Use of FLUXNET in the Community Land Model development

R. Stöckli

Department of Atmospheric Science, Colorado State University, Fort Collins, Colorado, USA
Climate Services, Federal Office of Meteorology and Climatology MeteoSwiss, Zürich, Switzerland
NASA Earth Observatory, Goddard Space Flight Center, Greenbelt, Maryland, USA


D. M. Lawrence

Terrestrial Sciences Section, National Center for Atmospheric Research, Boulder, Colorado, USA


G.-Y. Niu

Department of Geological Sciences, University of Texas at Austin, Austin, Texas, USA


K. W. Oleson

Terrestrial Sciences Section, National Center for Atmospheric Research, Boulder, Colorado, USA


P. E. Thornton

Terrestrial Sciences Section, National Center for Atmospheric Research, Boulder, Colorado, USA


Z.-L. Yang

Department of Geological Sciences, University of Texas at Austin, Austin, Texas, USA


G. B. Bonan

Terrestrial Sciences Section, National Center for Atmospheric Research, Boulder, Colorado, USA


A. S. Denning

Department of Atmospheric Science, Colorado State University, Fort Collins, Colorado, USA


S. W. Running

Numerical Terradynamics Simulation Group, University of Montana, Missoula, Montana, USA


Abstract

The Community Land Model version 3 (CLM3.0) simulates land-atmosphere exchanges in response to climatic forcings. CLM3.0 has known biases in the surface energy partitioning as a result of deficiencies in its hydrological and biophysical parameterizations. Such models, however, need to be robust for multidecadal global climate simulations. FLUXNET now provides an extensive data source of carbon, water and energy exchanges for investigating land processes, and it encompasses a global range of ecosystem-climate interactions. Data from 15 FLUXNET sites are used to identify and improve model deficiencies. Including a prognostic aquifer, a bare soil evaporation resistance formulation and numerous other changes in the model result in a significantly improved soil hydrology and energy partitioning. Terrestrial water storage increased by up to 300 mm in warm climates and decreased in cold climates.
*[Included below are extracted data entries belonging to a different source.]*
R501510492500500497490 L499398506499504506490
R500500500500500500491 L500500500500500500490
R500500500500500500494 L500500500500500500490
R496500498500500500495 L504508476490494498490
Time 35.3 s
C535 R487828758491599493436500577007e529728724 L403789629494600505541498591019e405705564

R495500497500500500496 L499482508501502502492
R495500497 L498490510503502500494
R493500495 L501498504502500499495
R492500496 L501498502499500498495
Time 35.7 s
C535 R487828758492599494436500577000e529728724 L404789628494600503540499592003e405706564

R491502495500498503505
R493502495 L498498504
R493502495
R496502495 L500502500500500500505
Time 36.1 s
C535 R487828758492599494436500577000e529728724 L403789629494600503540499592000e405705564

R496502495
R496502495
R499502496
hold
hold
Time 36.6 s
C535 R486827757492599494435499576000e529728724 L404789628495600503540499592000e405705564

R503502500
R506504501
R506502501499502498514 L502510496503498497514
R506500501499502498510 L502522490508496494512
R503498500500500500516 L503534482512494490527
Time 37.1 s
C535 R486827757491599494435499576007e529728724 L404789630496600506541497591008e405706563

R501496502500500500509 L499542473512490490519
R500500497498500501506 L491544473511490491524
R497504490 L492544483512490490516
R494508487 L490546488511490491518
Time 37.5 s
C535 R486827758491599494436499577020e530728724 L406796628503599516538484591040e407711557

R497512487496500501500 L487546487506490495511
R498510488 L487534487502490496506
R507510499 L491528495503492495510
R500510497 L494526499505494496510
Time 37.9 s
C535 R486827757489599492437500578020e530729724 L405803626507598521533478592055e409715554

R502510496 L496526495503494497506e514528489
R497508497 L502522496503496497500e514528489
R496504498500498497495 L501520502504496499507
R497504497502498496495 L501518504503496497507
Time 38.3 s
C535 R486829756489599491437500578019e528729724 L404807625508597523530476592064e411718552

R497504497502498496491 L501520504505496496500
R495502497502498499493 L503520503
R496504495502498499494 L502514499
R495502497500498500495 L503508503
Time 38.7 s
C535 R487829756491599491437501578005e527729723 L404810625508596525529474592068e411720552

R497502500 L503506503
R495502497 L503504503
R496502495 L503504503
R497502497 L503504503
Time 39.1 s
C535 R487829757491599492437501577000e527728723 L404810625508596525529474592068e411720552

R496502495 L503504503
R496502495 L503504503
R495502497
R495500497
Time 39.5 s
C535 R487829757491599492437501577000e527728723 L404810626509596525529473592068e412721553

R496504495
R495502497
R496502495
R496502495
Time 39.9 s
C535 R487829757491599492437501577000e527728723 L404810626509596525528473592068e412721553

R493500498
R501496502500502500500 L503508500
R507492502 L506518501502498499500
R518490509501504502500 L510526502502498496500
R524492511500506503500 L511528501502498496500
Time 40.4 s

Nitrogen control of photosynthesis is revealed as another missing process in the model. These improvements increase the correlation coefficient of hourly and monthly latent heat fluxes from a range of 0.5–0.6 to the range of 0.7–0.9. RMSE of the simulated sensible heat fluxes decrease by 20–50%. Primary production is overestimated during the wet season in mediterranean and tropical ecosystems. This might be related to missing carbon-nitrogen dynamics as well as to site-specific parameters. The new model (CLM3.5) with an improved terrestrial water cycle should lead to more realistic land-atmosphere exchanges in coupled simulations. FLUXNET is found to be a valuable tool to develop and validate land surface models prior to their application in computationally expensive global simulations.

Received 26 July 2007; accepted 21 December 2007; published 19 March 2008.

Keywords: land surface model; land-atmosphere exchange; FLUXNET; terrestrial water storage; soil moisture.

Index Terms: 1631 Global Change: Land/atmosphere interactions (1218, 1843, 3322); 1847 Hydrology: Modeling; 1878 Hydrology: Water/energy interactions (0495); 1848 Hydrology: Monitoring networks; 1626 Global Change: Global climate models (3337, 4928).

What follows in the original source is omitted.